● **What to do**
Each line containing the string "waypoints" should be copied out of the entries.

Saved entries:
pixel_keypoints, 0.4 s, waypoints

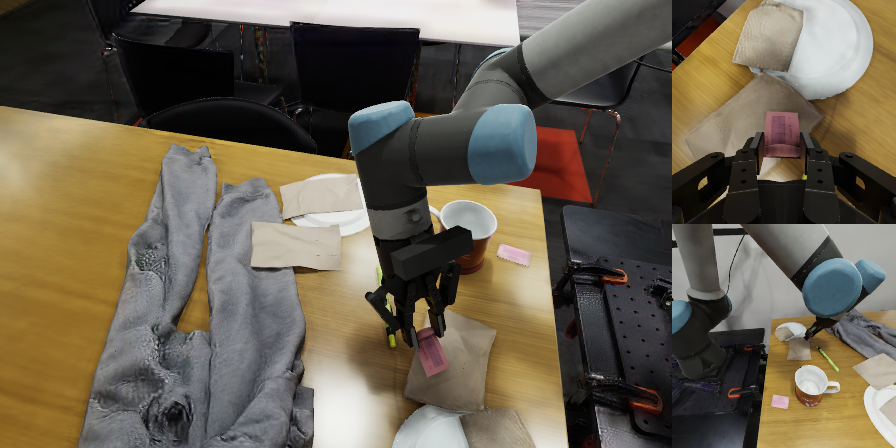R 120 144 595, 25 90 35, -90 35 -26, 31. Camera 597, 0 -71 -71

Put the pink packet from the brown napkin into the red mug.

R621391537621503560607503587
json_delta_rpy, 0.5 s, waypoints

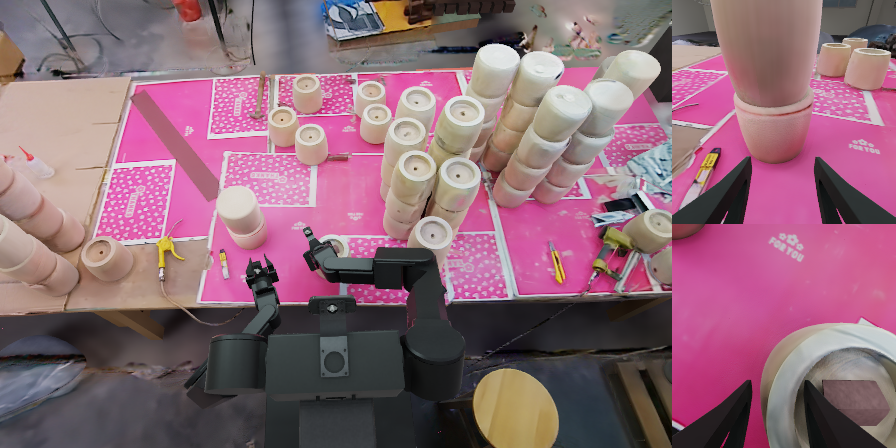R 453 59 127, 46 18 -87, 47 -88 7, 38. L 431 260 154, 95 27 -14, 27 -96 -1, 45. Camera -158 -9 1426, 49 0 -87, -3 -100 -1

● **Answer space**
pixel_keypoints, 0.4 s, waypoints
json_delta_rpy, 0.5 s, waypoints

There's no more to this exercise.